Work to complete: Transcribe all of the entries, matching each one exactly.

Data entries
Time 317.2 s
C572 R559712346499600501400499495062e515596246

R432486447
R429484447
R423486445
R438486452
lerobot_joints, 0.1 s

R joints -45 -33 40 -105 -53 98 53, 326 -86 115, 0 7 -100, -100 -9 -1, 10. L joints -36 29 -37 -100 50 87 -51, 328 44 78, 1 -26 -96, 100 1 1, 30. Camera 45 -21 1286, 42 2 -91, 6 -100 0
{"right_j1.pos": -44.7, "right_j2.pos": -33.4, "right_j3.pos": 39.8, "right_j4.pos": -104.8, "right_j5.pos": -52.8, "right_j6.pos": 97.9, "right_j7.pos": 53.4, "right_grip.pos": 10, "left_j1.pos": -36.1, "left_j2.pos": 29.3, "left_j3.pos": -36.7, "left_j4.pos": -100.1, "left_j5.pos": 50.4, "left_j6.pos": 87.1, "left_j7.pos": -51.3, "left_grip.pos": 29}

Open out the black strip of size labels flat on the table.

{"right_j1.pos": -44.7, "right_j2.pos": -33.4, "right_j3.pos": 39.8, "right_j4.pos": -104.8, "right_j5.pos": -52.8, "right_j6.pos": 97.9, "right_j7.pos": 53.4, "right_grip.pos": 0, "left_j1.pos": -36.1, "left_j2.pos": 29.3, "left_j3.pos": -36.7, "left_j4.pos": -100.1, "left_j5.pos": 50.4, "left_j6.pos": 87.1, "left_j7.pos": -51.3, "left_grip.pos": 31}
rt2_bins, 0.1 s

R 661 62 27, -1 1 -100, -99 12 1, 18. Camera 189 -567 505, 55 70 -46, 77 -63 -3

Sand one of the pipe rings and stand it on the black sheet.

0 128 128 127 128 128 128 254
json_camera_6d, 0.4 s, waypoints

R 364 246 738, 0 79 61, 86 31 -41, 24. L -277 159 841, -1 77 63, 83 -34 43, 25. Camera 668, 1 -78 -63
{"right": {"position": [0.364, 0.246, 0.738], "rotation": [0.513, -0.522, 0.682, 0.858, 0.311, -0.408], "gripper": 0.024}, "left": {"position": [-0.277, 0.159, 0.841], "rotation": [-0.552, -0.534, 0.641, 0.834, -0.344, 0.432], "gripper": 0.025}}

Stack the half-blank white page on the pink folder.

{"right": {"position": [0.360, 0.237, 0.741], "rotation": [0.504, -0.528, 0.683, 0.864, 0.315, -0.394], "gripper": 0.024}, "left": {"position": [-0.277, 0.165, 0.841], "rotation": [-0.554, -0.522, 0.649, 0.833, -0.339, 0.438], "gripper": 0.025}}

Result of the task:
Time 317.2 s
C572 R559712346499600501400499495062e515596246

R432486447
R429484447
R423486445
R438486452
lerobot_joints, 0.1 s

R joints -45 -33 40 -105 -53 98 53, 326 -86 115, 0 7 -100, -100 -9 -1, 10. L joints -36 29 -37 -100 50 87 -51, 328 44 78, 1 -26 -96, 100 1 1, 30. Camera 45 -21 1286, 42 2 -91, 6 -100 0
{"right_j1.pos": -44.7, "right_j2.pos": -33.4, "right_j3.pos": 39.8, "right_j4.pos": -104.8, "right_j5.pos": -52.8, "right_j6.pos": 97.9, "right_j7.pos": 53.4, "right_grip.pos": 10, "left_j1.pos": -36.1, "left_j2.pos": 29.3, "left_j3.pos": -36.7, "left_j4.pos": -100.1, "left_j5.pos": 50.4, "left_j6.pos": 87.1, "left_j7.pos": -51.3, "left_grip.pos": 29}

Open out the black strip of size labels flat on the table.

{"right_j1.pos": -44.7, "right_j2.pos": -33.4, "right_j3.pos": 39.8, "right_j4.pos": -104.8, "right_j5.pos": -52.8, "right_j6.pos": 97.9, "right_j7.pos": 53.4, "right_grip.pos": 0, "left_j1.pos": -36.1, "left_j2.pos": 29.3, "left_j3.pos": -36.7, "left_j4.pos": -100.1, "left_j5.pos": 50.4, "left_j6.pos": 87.1, "left_j7.pos": -51.3, "left_grip.pos": 31}
rt2_bins, 0.1 s

R 661 62 27, -1 1 -100, -99 12 1, 18. Camera 189 -567 505, 55 70 -46, 77 -63 -3

Sand one of the pipe rings and stand it on the black sheet.

0 128 128 127 128 128 128 254
json_camera_6d, 0.4 s, waypoints

R 364 246 738, 0 79 61, 86 31 -41, 24. L -277 159 841, -1 77 63, 83 -34 43, 25. Camera 668, 1 -78 -63
{"right": {"position": [0.364, 0.246, 0.738], "rotation": [0.513, -0.522, 0.682, 0.858, 0.311, -0.408], "gripper": 0.024}, "left": {"position": [-0.277, 0.159, 0.841], "rotation": [-0.552, -0.534, 0.641, 0.834, -0.344, 0.432], "gripper": 0.025}}

Stack the half-blank white page on the pink folder.

{"right": {"position": [0.360, 0.237, 0.741], "rotation": [0.504, -0.528, 0.683, 0.864, 0.315, -0.394], "gripper": 0.024}, "left": {"position": [-0.277, 0.165, 0.841], "rotation": [-0.554, -0.522, 0.649, 0.833, -0.339, 0.438], "gripper": 0.025}}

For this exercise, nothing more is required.